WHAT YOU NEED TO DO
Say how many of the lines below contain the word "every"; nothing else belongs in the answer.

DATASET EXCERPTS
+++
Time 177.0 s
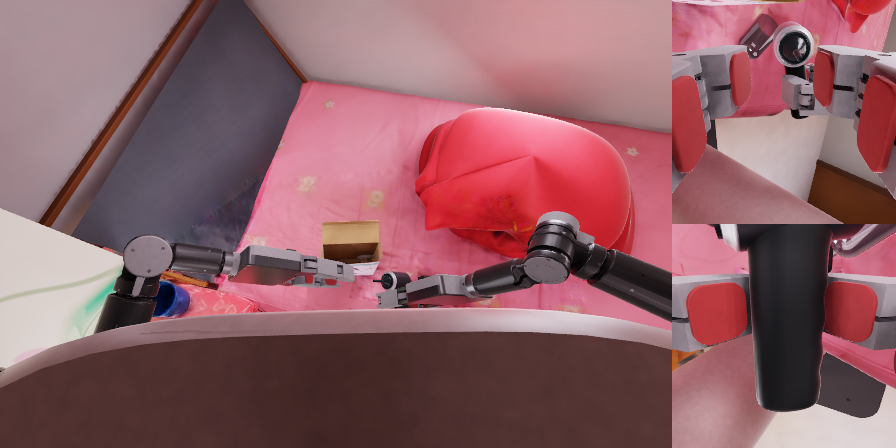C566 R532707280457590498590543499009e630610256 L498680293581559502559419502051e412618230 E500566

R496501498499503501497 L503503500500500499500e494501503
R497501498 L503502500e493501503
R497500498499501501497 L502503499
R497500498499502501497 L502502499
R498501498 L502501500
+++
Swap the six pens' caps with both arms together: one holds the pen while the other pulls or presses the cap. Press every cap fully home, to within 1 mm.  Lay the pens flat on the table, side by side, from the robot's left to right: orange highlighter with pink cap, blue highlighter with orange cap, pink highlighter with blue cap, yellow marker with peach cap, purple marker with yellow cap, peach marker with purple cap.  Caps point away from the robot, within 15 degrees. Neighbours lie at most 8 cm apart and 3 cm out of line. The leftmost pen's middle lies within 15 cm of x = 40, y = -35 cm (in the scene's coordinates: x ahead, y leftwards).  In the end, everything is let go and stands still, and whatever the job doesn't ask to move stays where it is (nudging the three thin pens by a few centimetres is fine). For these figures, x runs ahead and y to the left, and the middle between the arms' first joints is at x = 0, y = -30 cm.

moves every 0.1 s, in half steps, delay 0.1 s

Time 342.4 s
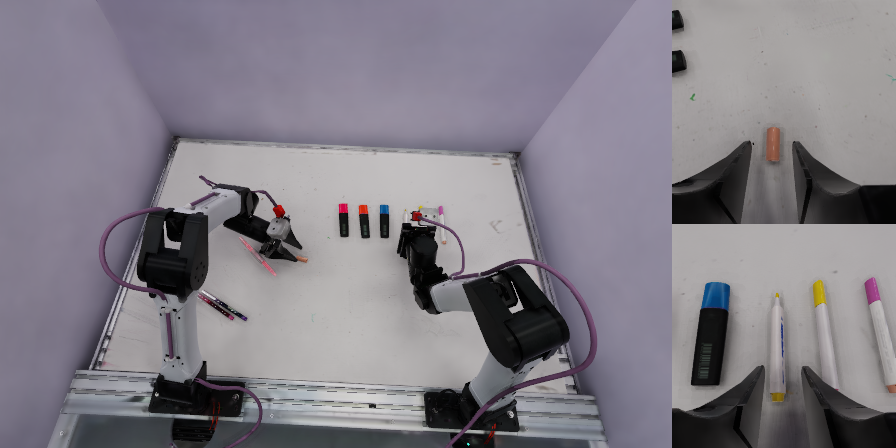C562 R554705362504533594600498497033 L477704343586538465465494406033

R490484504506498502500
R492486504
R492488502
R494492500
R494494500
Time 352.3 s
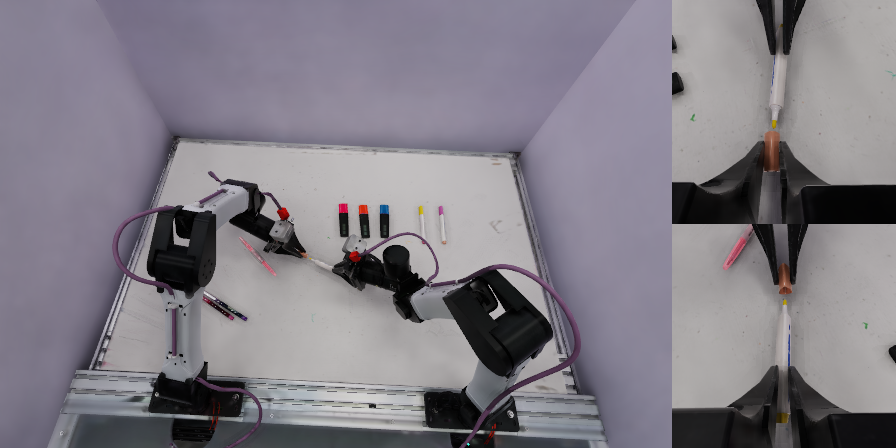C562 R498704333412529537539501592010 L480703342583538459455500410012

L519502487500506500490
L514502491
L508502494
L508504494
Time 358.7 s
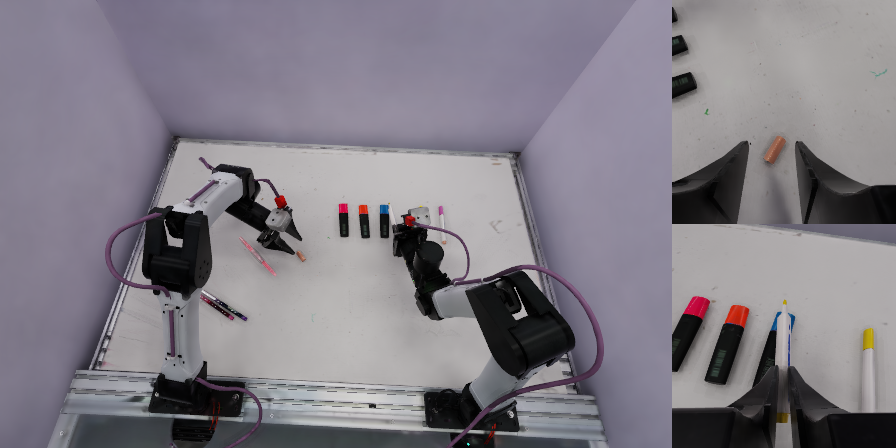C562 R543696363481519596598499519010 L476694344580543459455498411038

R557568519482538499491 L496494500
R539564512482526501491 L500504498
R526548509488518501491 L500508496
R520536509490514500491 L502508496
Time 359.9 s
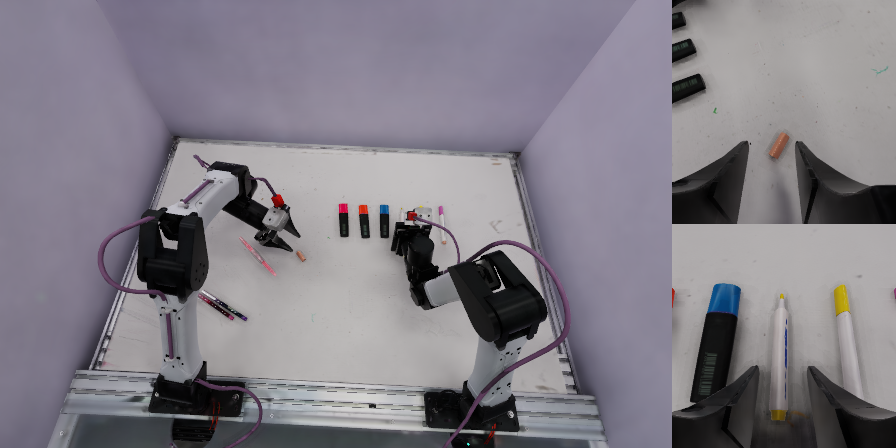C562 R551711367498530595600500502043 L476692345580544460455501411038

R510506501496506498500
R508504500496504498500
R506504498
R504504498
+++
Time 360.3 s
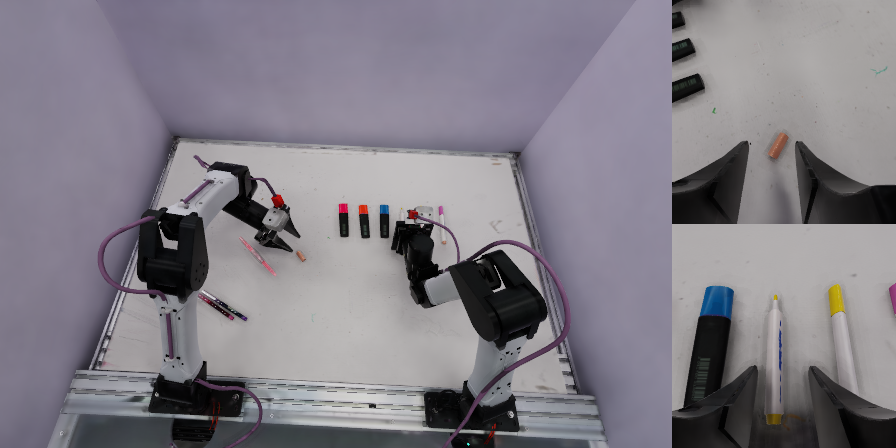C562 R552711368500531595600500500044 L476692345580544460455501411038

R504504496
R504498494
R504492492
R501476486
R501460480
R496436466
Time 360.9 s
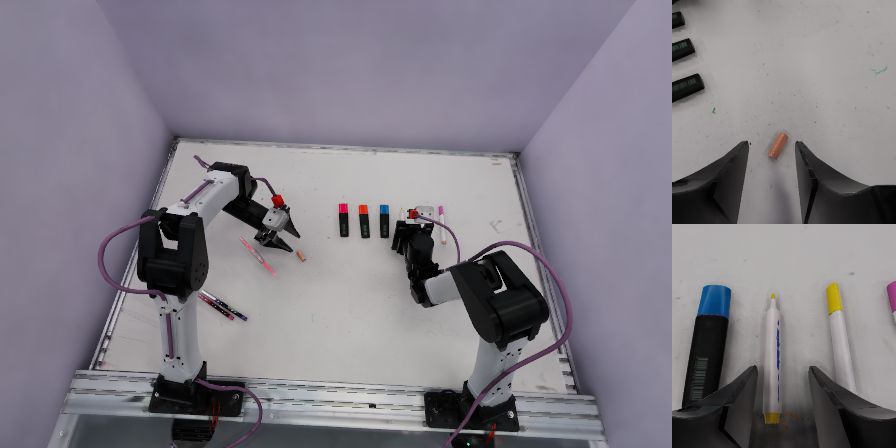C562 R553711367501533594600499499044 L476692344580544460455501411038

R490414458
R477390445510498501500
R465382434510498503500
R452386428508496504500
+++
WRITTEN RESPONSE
2